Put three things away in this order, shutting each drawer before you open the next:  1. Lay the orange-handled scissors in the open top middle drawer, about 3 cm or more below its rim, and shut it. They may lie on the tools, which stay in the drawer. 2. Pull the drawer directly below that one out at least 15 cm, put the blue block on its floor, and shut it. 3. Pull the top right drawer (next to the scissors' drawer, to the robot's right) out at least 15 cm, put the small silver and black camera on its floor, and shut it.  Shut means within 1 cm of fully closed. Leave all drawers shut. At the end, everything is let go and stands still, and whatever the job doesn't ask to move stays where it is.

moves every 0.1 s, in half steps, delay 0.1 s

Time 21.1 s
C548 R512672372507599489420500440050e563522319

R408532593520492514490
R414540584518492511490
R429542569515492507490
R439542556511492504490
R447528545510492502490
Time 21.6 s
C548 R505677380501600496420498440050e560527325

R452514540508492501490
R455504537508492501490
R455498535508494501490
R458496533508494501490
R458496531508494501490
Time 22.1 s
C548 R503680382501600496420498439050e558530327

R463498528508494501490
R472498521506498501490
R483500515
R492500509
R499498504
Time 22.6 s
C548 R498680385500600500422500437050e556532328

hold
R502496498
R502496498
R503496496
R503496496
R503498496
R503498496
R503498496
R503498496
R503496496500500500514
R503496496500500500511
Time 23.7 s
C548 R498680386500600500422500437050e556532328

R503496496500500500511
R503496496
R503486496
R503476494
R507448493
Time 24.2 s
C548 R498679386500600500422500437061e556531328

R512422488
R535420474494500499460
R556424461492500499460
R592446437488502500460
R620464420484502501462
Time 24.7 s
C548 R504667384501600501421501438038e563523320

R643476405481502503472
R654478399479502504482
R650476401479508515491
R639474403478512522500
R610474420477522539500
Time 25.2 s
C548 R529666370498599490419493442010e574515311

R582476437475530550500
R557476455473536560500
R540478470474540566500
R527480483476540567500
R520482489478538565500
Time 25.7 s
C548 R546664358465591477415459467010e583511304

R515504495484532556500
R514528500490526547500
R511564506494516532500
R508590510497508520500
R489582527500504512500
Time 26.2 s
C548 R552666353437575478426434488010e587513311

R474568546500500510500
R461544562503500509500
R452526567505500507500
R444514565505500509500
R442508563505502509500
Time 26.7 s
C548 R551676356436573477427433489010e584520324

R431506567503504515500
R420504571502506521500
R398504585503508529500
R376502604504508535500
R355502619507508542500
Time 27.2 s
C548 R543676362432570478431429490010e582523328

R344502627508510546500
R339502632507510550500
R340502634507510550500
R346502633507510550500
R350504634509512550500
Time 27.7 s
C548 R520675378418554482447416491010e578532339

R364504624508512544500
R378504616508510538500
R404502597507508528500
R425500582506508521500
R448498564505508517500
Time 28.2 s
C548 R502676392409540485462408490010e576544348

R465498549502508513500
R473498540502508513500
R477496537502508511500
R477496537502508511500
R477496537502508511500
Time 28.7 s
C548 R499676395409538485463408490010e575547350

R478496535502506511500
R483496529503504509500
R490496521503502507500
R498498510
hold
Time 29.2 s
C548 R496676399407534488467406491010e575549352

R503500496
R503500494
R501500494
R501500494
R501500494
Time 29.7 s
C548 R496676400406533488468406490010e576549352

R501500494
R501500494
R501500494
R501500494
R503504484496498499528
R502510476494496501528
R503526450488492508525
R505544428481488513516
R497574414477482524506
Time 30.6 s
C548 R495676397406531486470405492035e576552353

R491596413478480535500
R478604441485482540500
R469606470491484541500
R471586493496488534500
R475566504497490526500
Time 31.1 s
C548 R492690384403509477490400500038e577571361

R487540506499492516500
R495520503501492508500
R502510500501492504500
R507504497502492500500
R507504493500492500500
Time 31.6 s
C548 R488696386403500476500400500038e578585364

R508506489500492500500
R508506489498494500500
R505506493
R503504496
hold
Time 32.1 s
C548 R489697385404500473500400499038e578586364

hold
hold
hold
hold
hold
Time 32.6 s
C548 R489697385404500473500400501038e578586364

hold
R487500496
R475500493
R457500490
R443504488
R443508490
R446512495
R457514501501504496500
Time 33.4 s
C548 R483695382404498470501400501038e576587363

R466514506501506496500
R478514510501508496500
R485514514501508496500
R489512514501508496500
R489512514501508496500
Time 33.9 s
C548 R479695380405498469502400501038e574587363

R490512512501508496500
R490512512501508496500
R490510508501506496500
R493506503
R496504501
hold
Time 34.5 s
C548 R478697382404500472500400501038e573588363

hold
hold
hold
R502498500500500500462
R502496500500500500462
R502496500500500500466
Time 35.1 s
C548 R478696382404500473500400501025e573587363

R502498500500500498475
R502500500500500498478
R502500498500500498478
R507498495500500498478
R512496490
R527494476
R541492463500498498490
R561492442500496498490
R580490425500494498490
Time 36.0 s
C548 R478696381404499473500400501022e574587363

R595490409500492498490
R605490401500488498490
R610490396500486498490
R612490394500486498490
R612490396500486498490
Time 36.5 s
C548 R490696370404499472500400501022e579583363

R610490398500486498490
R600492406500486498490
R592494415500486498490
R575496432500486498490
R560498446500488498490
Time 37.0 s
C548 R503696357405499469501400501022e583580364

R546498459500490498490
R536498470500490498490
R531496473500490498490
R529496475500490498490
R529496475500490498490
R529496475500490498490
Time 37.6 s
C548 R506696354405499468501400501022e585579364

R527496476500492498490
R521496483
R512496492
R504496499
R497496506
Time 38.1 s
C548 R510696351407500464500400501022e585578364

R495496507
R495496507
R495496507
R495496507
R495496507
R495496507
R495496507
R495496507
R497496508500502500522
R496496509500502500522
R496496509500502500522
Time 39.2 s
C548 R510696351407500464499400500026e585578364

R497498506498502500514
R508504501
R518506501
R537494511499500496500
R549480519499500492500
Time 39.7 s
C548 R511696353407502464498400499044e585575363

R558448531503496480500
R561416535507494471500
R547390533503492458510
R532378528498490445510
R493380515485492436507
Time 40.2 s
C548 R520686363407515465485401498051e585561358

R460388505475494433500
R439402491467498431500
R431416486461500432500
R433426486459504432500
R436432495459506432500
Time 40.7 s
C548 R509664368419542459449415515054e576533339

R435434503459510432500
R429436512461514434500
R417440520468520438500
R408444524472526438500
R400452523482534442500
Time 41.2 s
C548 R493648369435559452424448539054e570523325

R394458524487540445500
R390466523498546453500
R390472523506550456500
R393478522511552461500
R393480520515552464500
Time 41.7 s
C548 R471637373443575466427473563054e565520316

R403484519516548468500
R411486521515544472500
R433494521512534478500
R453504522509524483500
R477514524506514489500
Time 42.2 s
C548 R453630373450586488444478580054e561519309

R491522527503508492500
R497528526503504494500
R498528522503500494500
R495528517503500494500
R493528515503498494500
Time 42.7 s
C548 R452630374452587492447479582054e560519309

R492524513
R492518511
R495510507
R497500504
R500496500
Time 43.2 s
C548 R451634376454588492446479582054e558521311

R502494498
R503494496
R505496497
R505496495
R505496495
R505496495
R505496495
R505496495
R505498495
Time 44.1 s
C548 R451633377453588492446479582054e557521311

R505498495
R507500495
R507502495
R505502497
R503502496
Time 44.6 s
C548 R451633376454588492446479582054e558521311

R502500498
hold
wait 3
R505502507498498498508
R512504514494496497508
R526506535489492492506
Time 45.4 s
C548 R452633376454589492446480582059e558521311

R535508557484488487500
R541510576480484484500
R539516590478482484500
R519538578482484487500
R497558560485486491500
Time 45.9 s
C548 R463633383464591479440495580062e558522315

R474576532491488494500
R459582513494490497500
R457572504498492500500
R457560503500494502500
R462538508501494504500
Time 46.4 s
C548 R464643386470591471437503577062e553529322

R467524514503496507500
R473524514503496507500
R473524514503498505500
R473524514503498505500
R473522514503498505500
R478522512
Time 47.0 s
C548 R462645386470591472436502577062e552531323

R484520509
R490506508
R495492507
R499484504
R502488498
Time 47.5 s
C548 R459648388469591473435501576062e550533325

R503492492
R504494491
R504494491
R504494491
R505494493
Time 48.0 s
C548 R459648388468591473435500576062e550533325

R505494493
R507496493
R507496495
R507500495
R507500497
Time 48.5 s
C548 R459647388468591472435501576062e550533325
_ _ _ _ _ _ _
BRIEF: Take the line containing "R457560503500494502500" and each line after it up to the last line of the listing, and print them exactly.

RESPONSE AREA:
R457560503500494502500
R462538508501494504500
Time 46.4 s
C548 R464643386470591471437503577062e553529322

R467524514503496507500
R473524514503496507500
R473524514503498505500
R473524514503498505500
R473522514503498505500
R478522512
Time 47.0 s
C548 R462645386470591472436502577062e552531323

R484520509
R490506508
R495492507
R499484504
R502488498
Time 47.5 s
C548 R459648388469591473435501576062e550533325

R503492492
R504494491
R504494491
R504494491
R505494493
Time 48.0 s
C548 R459648388468591473435500576062e550533325

R505494493
R507496493
R507496495
R507500495
R507500497
Time 48.5 s
C548 R459647388468591472435501576062e550533325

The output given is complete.